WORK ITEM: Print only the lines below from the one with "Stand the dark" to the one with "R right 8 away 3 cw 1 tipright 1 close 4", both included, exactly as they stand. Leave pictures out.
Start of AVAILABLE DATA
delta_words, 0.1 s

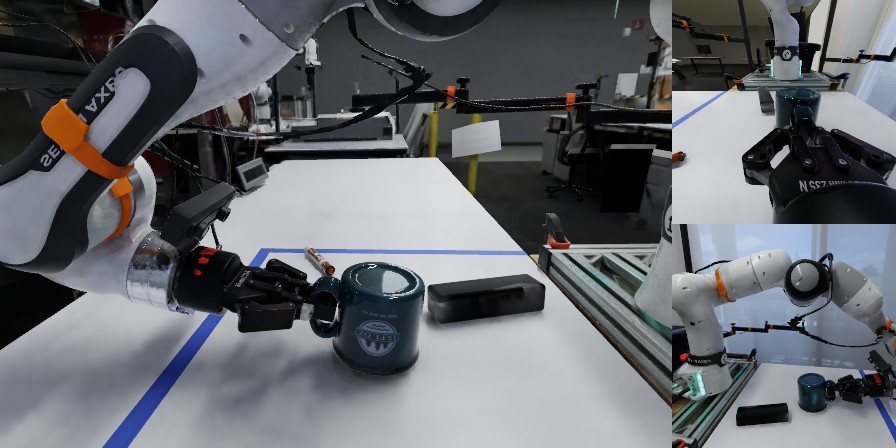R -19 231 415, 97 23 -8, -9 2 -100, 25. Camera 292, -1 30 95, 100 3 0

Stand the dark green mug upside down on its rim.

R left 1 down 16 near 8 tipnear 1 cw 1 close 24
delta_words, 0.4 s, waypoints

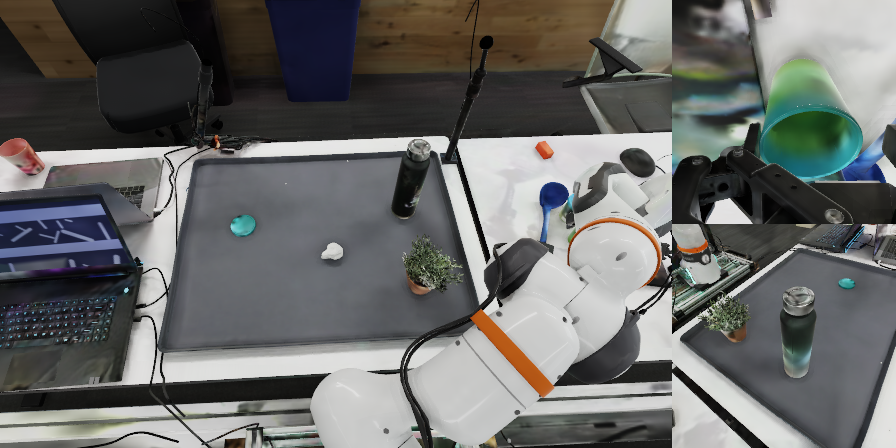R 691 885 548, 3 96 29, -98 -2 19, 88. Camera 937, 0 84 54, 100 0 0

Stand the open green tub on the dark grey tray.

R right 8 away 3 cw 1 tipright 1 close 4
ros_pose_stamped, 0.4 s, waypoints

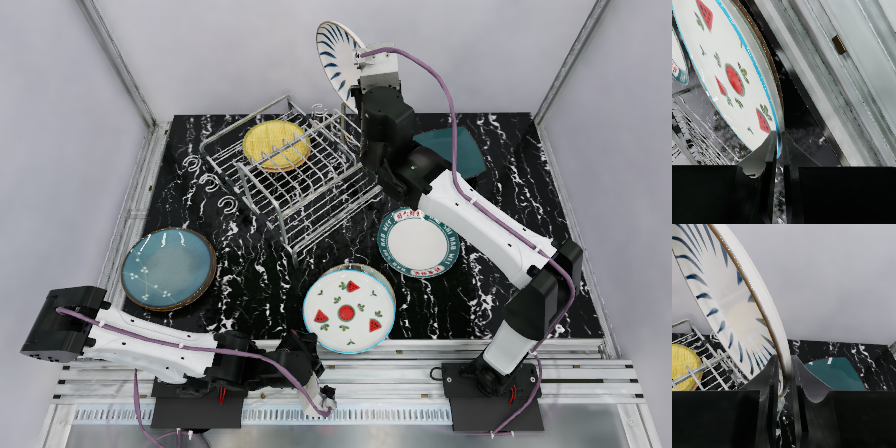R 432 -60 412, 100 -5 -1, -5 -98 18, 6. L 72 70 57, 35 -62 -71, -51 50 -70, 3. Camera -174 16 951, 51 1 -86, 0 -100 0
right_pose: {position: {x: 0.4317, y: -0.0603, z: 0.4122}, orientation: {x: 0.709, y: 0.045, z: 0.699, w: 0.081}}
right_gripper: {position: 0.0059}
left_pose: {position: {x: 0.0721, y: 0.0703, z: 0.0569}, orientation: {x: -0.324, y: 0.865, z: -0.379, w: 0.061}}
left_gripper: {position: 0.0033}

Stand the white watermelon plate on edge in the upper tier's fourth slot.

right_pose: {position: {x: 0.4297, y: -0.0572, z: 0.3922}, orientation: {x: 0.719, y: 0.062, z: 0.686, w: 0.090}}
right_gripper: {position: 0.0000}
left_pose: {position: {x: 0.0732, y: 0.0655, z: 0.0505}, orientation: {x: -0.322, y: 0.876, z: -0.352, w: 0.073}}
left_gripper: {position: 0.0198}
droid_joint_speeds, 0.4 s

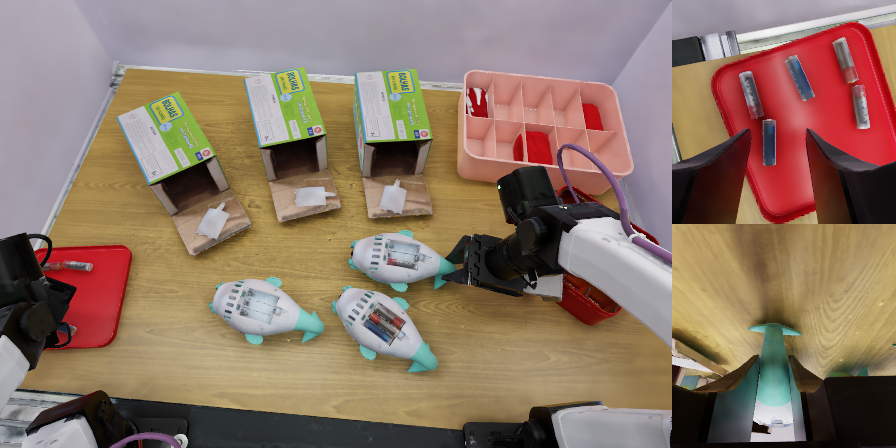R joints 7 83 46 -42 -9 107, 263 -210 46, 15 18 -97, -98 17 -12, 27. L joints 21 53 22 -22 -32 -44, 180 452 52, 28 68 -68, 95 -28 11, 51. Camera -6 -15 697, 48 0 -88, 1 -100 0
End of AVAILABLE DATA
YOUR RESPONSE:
Stand the dark green mug upside down on its rim.

R left 1 down 16 near 8 tipnear 1 cw 1 close 24
delta_words, 0.4 s, waypoints

R 691 885 548, 3 96 29, -98 -2 19, 88. Camera 937, 0 84 54, 100 0 0

Stand the open green tub on the dark grey tray.

R right 8 away 3 cw 1 tipright 1 close 4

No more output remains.